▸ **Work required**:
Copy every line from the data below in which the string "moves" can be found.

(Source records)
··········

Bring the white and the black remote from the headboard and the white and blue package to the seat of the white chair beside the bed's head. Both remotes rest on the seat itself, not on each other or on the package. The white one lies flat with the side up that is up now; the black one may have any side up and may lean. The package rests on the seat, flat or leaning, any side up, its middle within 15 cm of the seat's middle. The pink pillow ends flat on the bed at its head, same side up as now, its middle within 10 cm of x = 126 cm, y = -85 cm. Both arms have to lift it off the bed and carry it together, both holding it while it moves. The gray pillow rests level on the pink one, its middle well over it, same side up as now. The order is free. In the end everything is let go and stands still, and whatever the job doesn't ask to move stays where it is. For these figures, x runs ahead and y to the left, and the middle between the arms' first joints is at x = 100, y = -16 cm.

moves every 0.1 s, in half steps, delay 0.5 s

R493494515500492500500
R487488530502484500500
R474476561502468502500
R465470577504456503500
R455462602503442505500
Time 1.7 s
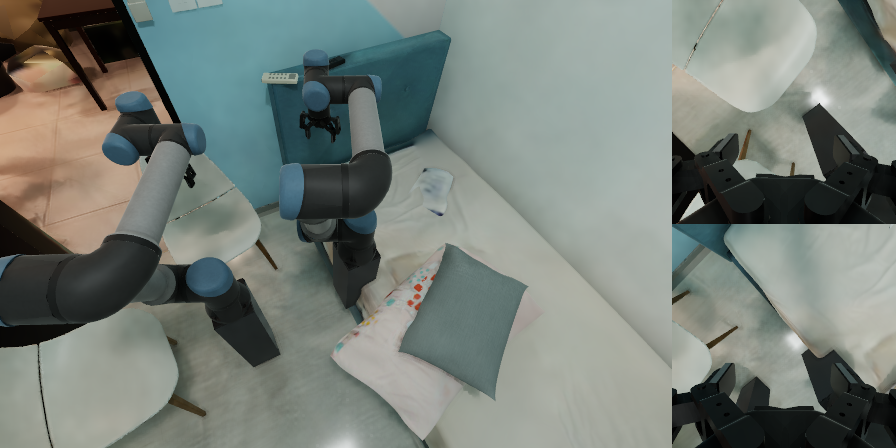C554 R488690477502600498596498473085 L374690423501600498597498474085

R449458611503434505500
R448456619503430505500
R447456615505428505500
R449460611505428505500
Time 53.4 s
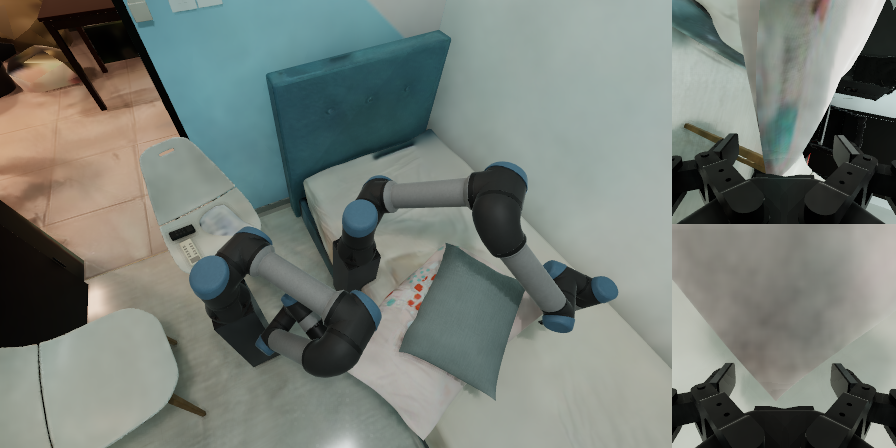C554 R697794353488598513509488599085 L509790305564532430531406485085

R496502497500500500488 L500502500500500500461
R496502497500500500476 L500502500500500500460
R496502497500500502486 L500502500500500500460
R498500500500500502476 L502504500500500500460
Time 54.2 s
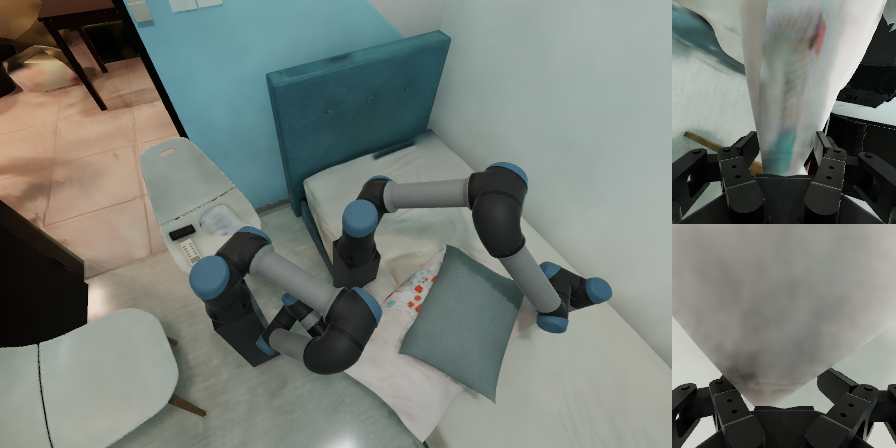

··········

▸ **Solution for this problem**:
Bring the white and the black remote from the headboard and the white and blue package to the seat of the white chair beside the bed's head. Both remotes rest on the seat itself, not on each other or on the package. The white one lies flat with the side up that is up now; the black one may have any side up and may lean. The package rests on the seat, flat or leaning, any side up, its middle within 15 cm of the seat's middle. The pink pillow ends flat on the bed at its head, same side up as now, its middle within 10 cm of x = 126 cm, y = -85 cm. Both arms have to lift it off the bed and carry it together, both holding it while it moves. The gray pillow rests level on the pink one, its middle well over it, same side up as now. The order is free. In the end everything is let go and stands still, and whatever the job doesn't ask to move stays where it is. For these figures, x runs ahead and y to the left, and the middle between the arms' first joints is at x = 100, y = -16 cm.
moves every 0.1 s, in half steps, delay 0.5 s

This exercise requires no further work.